Thanks for your insights and the great the tool! I will modify the script for my hifi data. It's low coverage (~10X) and I appreciate it's not optimal for hla typing. I'm now running both HLA*LA and SpecHLA to have more confidence in the genotypes that match.

karoliinas · 2024-04-11T13:11:05Z

Hi,
I'm reopening the issue although I'm not sure whether my question falls under the same category, but likely it has something to do with alignment. I managed to genotype my data, and the results mostly agree with those from HLA*LA, which is nice. I'm plotting the depths to further evaluate the calls, and notice that HLA DPB1 has a ~500bp region in all the samples with spuriously high depth (1000-2000), whereas the data is generally ~10x. Do you have any idea why this might be?

Thanks again!

wshuai294 · 2024-04-12T03:56:31Z

Hi,
I guess two possible reasons:

Is the input data short reads or long reads? If they are short reads, it might be caused by PCR duplicates which can be removed by tools such as fastp.
This region might be homologous for many HLA genes. Maybe you can extract this ~500bp region, and map it to chr6 to see the hits. Or you can use online ncbi-blast to map it to the nr database. Also, you can observe the reads mapped to this region, and check if they only map to this region or they can map to other regions.

Hope it can help.

Best,
Shuai

karoliinas · 2024-04-16T11:14:16Z

Hi, thanks for the insights! I have been observing the alignment files outputted by specHLA (DPB1.bam), and the read quality and mapping seem fine to me.

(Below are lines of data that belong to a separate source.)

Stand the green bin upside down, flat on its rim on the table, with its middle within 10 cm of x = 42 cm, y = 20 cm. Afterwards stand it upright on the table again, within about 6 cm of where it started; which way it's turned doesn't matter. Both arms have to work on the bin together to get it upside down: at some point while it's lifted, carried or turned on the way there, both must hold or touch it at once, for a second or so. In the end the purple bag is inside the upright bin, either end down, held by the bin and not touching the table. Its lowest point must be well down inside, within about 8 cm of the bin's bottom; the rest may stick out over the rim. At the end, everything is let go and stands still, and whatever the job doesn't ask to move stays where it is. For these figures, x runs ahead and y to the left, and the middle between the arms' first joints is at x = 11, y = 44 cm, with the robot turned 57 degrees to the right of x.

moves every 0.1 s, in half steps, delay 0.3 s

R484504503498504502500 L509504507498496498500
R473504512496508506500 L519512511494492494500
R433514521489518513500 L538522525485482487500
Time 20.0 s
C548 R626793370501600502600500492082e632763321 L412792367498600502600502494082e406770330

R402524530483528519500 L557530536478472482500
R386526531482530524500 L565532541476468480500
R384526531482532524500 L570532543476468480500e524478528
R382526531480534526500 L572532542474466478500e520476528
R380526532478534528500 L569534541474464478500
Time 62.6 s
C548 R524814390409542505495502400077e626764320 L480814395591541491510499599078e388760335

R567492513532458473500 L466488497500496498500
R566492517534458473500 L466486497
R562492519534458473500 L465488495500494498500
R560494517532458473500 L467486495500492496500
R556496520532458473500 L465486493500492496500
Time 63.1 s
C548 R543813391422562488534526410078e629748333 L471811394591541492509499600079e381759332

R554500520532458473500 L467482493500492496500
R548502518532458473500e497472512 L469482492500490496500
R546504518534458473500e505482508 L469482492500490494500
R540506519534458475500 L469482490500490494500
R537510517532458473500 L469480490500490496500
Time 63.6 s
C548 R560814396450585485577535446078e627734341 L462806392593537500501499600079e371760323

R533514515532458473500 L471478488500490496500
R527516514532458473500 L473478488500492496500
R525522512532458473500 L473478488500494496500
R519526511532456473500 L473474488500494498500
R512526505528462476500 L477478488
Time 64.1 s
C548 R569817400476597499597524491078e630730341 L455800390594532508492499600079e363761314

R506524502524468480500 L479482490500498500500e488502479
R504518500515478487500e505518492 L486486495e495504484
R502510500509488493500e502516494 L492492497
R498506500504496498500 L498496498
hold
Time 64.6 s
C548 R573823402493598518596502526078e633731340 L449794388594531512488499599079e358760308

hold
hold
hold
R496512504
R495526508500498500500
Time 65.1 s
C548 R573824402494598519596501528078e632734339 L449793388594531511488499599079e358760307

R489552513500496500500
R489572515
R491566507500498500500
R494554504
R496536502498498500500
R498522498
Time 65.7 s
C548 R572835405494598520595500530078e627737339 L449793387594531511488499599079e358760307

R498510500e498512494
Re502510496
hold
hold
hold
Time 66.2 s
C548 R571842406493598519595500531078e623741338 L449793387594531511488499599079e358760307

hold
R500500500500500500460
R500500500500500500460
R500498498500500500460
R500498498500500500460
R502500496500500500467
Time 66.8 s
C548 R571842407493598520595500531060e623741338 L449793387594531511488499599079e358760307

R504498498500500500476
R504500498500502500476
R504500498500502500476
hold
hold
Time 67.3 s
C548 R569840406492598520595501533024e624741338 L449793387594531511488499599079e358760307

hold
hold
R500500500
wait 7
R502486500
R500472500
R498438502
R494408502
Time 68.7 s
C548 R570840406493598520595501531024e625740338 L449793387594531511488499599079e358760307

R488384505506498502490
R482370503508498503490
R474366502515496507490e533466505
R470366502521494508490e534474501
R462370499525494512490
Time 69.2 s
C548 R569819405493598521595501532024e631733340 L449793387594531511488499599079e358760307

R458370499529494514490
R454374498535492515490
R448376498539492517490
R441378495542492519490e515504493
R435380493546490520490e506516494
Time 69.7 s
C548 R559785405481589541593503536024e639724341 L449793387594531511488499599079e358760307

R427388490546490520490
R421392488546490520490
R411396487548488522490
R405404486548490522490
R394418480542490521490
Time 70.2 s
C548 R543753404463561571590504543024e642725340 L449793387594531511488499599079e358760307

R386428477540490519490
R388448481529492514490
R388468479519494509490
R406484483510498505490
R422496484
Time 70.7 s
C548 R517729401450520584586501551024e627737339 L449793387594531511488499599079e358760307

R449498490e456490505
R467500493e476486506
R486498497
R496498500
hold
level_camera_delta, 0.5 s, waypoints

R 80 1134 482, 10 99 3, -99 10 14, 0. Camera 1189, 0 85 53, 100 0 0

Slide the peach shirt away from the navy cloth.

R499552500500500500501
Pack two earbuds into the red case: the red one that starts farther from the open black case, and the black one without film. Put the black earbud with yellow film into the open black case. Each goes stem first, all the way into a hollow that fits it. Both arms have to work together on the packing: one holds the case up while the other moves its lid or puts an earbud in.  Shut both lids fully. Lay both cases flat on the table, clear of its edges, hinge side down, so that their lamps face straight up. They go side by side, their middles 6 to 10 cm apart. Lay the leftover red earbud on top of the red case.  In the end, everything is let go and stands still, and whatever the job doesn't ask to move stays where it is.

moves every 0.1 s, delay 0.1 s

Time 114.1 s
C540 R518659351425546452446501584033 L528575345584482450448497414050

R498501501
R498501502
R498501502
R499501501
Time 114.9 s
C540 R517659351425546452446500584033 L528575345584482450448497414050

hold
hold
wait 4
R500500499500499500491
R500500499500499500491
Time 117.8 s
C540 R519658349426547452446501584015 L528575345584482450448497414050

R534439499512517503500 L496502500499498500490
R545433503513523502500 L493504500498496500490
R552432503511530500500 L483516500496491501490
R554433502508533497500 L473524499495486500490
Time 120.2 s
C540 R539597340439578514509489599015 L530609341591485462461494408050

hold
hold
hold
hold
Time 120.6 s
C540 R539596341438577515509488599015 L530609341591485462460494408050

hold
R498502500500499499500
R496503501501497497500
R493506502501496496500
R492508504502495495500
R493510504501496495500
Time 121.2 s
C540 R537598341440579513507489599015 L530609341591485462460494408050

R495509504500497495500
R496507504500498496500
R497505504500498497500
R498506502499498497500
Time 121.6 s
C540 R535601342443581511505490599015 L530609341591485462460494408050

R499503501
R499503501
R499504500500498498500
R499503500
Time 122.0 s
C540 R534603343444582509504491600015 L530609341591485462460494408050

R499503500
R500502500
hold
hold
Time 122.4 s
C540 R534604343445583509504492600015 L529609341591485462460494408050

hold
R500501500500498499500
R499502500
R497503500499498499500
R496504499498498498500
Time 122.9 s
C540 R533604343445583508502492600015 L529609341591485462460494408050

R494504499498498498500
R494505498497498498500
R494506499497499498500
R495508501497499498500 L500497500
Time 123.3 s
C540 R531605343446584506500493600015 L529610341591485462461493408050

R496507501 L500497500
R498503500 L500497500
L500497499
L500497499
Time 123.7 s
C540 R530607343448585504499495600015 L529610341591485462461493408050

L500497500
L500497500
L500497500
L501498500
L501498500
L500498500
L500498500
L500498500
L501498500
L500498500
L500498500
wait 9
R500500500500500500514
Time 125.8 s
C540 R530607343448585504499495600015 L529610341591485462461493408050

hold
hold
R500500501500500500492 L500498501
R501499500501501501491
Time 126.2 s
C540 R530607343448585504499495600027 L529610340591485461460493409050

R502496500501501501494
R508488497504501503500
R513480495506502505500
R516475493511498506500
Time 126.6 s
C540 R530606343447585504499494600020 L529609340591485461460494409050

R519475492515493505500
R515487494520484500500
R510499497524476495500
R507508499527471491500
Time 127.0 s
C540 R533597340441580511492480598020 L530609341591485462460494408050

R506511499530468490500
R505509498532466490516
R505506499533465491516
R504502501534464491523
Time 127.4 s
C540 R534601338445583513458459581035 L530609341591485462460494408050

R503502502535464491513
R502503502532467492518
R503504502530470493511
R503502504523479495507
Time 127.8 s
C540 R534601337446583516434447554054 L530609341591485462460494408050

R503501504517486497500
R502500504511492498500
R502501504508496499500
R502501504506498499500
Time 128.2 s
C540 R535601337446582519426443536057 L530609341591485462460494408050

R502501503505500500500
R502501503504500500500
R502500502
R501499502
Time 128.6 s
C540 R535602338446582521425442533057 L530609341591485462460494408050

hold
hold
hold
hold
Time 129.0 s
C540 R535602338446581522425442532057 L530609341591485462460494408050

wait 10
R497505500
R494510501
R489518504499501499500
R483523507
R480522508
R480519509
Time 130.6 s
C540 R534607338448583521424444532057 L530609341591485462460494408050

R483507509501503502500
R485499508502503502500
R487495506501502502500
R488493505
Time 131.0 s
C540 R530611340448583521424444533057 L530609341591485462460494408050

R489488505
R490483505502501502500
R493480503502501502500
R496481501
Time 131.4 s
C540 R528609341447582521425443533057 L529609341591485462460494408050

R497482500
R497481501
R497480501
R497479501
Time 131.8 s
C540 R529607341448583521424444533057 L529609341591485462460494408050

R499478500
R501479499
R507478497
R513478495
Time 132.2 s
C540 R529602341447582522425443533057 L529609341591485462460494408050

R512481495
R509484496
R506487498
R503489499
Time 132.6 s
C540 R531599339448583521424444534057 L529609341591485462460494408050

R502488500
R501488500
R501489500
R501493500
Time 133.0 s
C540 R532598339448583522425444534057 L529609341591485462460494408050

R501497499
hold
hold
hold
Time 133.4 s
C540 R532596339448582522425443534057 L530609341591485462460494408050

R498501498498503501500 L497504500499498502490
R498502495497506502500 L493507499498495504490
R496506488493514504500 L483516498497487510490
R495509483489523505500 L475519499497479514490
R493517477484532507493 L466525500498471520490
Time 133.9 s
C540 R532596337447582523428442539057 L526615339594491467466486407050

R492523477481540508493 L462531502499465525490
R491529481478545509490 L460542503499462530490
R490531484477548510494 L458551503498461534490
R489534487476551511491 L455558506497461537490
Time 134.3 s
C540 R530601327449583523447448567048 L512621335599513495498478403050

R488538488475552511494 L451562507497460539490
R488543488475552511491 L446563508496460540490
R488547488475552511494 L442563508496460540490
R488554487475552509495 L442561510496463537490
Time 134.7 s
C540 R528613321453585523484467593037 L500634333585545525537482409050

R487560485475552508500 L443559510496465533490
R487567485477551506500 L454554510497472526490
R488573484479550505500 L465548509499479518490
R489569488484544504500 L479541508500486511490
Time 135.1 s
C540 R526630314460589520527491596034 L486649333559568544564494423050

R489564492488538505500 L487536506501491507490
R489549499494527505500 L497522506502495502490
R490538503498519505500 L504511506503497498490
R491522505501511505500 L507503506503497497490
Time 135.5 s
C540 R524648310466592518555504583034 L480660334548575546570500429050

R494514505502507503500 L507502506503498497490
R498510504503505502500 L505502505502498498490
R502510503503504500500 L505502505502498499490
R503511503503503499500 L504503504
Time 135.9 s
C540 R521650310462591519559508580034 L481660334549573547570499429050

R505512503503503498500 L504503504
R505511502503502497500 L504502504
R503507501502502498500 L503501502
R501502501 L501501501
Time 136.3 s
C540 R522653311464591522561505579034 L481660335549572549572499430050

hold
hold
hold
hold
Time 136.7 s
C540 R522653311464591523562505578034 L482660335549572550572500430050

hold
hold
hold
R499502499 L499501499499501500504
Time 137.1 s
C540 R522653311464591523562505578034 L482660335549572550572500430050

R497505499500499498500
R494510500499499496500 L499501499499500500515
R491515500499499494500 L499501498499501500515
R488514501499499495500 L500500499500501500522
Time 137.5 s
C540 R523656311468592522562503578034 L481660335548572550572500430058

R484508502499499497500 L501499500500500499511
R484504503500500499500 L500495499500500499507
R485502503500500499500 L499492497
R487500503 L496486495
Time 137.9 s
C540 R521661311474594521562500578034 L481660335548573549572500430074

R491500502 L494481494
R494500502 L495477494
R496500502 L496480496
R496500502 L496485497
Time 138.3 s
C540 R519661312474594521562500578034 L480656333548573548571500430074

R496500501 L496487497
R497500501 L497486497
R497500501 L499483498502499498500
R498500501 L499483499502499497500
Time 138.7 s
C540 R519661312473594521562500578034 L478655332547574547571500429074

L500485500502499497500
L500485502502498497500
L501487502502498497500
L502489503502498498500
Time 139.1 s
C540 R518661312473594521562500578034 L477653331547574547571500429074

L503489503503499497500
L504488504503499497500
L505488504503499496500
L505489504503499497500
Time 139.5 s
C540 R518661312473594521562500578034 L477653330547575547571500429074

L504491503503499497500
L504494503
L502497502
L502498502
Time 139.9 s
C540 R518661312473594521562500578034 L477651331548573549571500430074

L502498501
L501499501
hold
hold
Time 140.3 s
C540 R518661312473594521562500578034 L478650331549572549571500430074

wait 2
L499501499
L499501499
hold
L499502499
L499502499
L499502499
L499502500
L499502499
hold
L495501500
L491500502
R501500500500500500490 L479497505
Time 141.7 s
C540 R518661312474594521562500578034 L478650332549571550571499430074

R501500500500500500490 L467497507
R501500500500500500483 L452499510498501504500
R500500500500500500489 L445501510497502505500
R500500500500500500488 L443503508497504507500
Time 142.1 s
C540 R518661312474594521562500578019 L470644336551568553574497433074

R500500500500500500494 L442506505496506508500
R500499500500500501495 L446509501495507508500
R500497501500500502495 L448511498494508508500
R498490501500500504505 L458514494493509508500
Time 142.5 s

I have long read data (pacbio hifi), and therefore only ran the long_read_typing.py. Does it also perform read binning, or only alignment? I was thinking could the problem arise in the binning step?

Best,
Karoliina

Thanks for the help!

wshuai294 · 2024-04-16T11:58:52Z

Hi,

SpecHLA indeed bins the long reads as well. Please look at the file ${sample}.db.sam in the output folder, which records what alleles each read can map to.

Best,
shuai

karoliinas · 2024-04-17T08:19:27Z

Right, first of all, it's great to have all the outputs for troubleshooting! Seems that there's a lot going on under the hood. So for most of the samples, the file ${sample}.db.sam has roughly 3M reads altogether, and ~900K reads are assigned for DPB1. Does that sound like a lot?

For your information, I did change the mapping parameters to suit the hifi -reads because the original got stuck in the mapping step for a long time:

under class Pacbio_Binning:
minimap2 -x map-hifi -t {parameter.threads} -p 0.1 -N 100000 -a $ref $fq > $outdir/$sample.db.sam and
under class Fasta:
minimap2 -x map-hifi -t %s -a $hla_ref $outdir/$hla.%s.fq.gz | samtools view -bS -F 0x800 -| samtools sort - >$outdir/$hla.bam
I didn't, however, touch the parameters about secondary mapping.

Thank you for your helpful comments and your patience!

wshuai294 · 2024-04-17T11:57:09Z

Hi, I found that the reads from the bacterial artificial chromosome (BAC) are wrongly assigned to DPB1. It would be a good idea to map the long reads to the BAC library to remove such reads before using SpecHLA.

Here is how I find this:
First, I check the reads assigned to DPB1 in the NA19238 PacBio hifi sample, where the read m64039_190830_040857/79364868/ccs is weird, cause only a small middle fraction can map to DPB1 allele (cigar shows). If a read is derived from DPB1, there will be three cases: the left end of the read map to the DPB1, the middle part can map to the whole DPB1 gene, or the right end of the read map to the DPB1. It is impossible that only a small middle fraction maps to DPB1.

To see what the read is, I map the reads to the NR database using ncbi-blast, and found this read can perfectly map to Homo sapiens BAC clone RP11-576F1 from 2, complete sequence. The alignment result is

Maybe you can extract some reads assigned to DPB1 and map them to the NR database using ncbi-blast too. If it's true, we can remove them by aligning the raw reads to the BAC library before using SpecHLA.

karoliinas · 2024-04-17T14:32:28Z

Wow, great, thank you for your trouble! Interesting, that there is an identical sequence in BAC and DPB1. I will test blast, and am currently downloading the databases as my data is sensitive and I can't use the web tool. Would this BAC presence be due to contamination? And where does it come from, I understand it is used as cloning vector, but I am dealing with whole genomes measured from blood. Sorry, seems that I have questions again, but they are not urgent. I'll let you know when I have blasted a few DPB1 -reads.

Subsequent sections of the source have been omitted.